Navigators have historically called the region of the Spratlys “Dangerous Ground” because of the numerous ships sunk by its shallow reefs. The same title applies today, but for different reasons. This is where Beijing’s naval patrols and installations on barren islands pointedly reinforce the ongoing annexation of the South China Sea. Close to the Philippines’ Palawan Island, the smattering of islets is also the most likely ignition point for a military confrontation between the two countries.

But as Typhoon Haiyan demonstrated, any confrontation would be one-sided, unless the Philippines can count on the U.S. to answer its calls for military assistance. Herein lies the crux of the Philippines’ security dilemma. Twenty-two years after it expelled the U.S. military, and after decades of failing to create any credible defense capability of its own, can the country count on the U.S. to protect it from China’s aggression?

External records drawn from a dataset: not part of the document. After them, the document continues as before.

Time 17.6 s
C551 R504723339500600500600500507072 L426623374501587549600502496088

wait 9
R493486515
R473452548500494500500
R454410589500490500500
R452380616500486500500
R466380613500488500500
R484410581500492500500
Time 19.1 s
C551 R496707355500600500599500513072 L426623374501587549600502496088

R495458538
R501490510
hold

So far are the flashpoints from U.S. naval bases at Guam and Okinawa, and even from the tenuous berthing station at Subic, that the Philippines has begun to develop a new deep-water naval base at pristine Oyster Bay on the west coast of Palawan, facing the South China Sea, which Manila calls the West Philippine Sea. Oyster Bay, 220 miles from China’s installations at Mischief Reef, currently hosts only a shambles pier, but a road is being built to support construction of a more substantial facility that could host the Philippine navy’s two frigates, the Gregorio del Pilar and the Ramon Alcaraz, as well as other ships. There is vocal opposition from nearby communities who loathe the idea of a repeat of the U.S. naval base at Subic, with its history of accompanying prostitution, as well as from environmentalists trying to protect the rare ecosystem of Palawan.

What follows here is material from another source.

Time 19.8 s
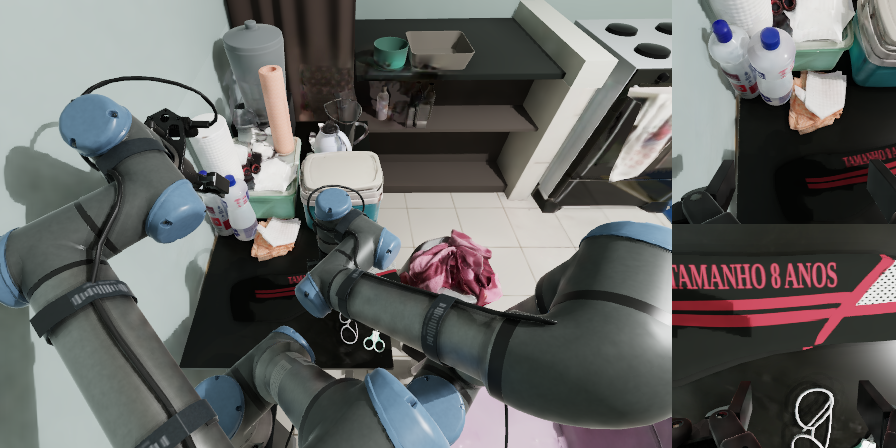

Commodore Joseph Rostum Peña, commander of the Philippines’ western navy, nevertheless said in October that the base would be “a mini-Subic” that could accommodate “at least four large naval vessels.” He added that planned new radar facilities running the length of Palawan would provide a coastal watch program that “should allow us eventually to monitor our seas in real time.”

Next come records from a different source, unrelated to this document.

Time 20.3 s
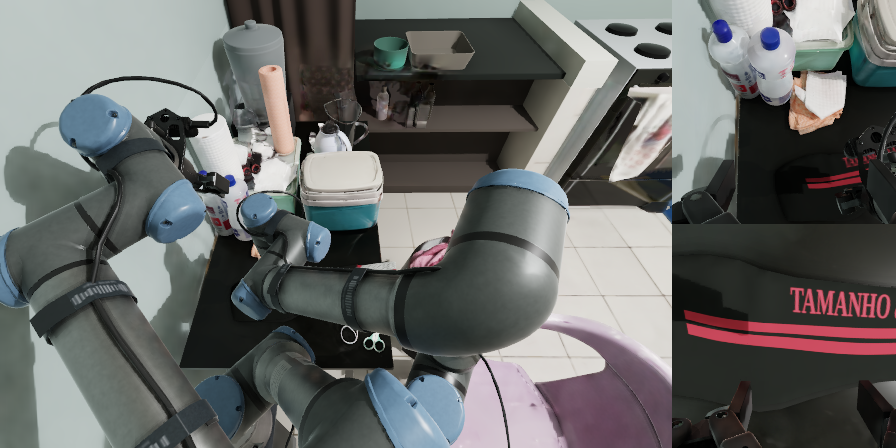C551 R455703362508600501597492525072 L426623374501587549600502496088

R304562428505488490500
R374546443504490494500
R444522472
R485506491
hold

When a Philippine navy officer was asked on local television in October if there was “a possibility that U.S. warships could be able to have access to the port,” he replied “not only U.S.; we have allied forces, allied countries’ navies.” The 1987 Philippine constitution bans permanent foreign military bases in the country, but allowing “transit” by foreign air and sea forces is an established way to circumvent this constraint, as the recent U.S. presence at Subic illustrates.

So far the U.S. government has not commented on any plans for a Philippines-sponsored “mini-Subic” at Oyster Bay, but even if such plans are in place, they may amount to little, as Beijing banks on the same advantage it has long had vis-à-vis the Philippines: pervasive corruption that keeps this beautiful, welcoming and typhoon-pummeled nation of 7,100 islands utterly defenseless against not only natural disasters, but state-sponsored aggression as well.

Victor Robert Lee is the author of the espionage novel Performance Anomalies, set in Asia (Perimeter Six Press, 2013).